76. How America Goes to War: 1861, New York


     That New York City went to war in 1861 surprised many in the South and even some in the North, for the city had strong commercial ties to the South, and its merchants dreaded war.  In the event of war, Southerners had predicted, "Grass will grow in the streets of New York," for how could the city  survive without the South's business, and above all without its cotton?  Also, the drawl of Southern planters was well known and most welcome in New York, for the Southern genty used to escape the worst summer heat by coming north with their families to spend time here doing business and shopping, before going on to Saratoga for several weeks, and coming back to wind up their business and return to the South.  So as Secession loomed, the city's merchants had advocated compromise with the South, and Mayor Fernando Wood, the slickest and deftest of politicians, had even proposed that the city secede from the North, so as to maintain its ties with the South.  (Not the last time the city dreamed of going it alone.)  `But all that changed in April 1861, when newspaper headlines broke the news:  THE  WAR  COMMENCED,  WAR  AT  LAST.  The South had opened fire on Fort Sumter; it was war indeed.
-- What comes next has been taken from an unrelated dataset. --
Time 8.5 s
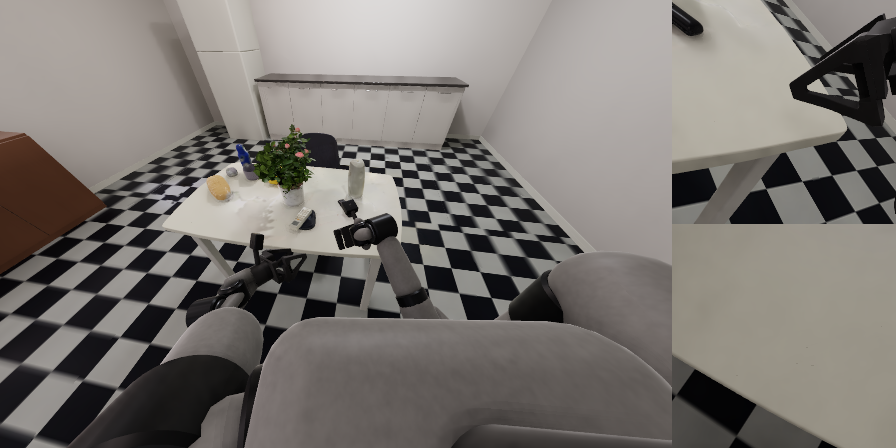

     I have read about and witnessed several beginnings of war and noticed certain phases common to all of them:
  • Patriotism raised to a fever pitch.
  • Celebration of heroes real or manufactured.
  • Demonization of the enemy.
  • The sobering up.
Let's see how these played out in New York in the spring of 1861.

Patriotism raised to a fever pitch

     When news of the attack on Fort Sumter reached the city on Friday night, April 12, it spread quickly.  All the next day newspaper offices were thronged by crowds eager for newspapers and the latest news.  People gathered at every corner where news bulletins were posted, and the presses printed extras as each new dispatch came in by telegraph.  When the President called for 75,000 three-month volunteers, majors and colonels proliferated overnight, opening rolls for enlistment, and tents soon sprang up at the Battery, and barracks in City Hall Park.  "'Tis sweet, oh 'tis sweet, for one's country to die," sang fresh-faced volunteers, while multitudes scuffed their voices on the Star-Spangled Banner, and preachers preached, "Beat your ploughshares into swords!"  Lawyers and boilermakers shouldered arms and tramped in ragged parade, schoolboys drilled in schoolyards, and 1812 veterans tottered forth, yearning to serve their country yet again.  When the elite 7th Regiment of the National Guard drilled in its armory, hundreds flocked to watch, admission by ticket only; it had been ordered to Washington.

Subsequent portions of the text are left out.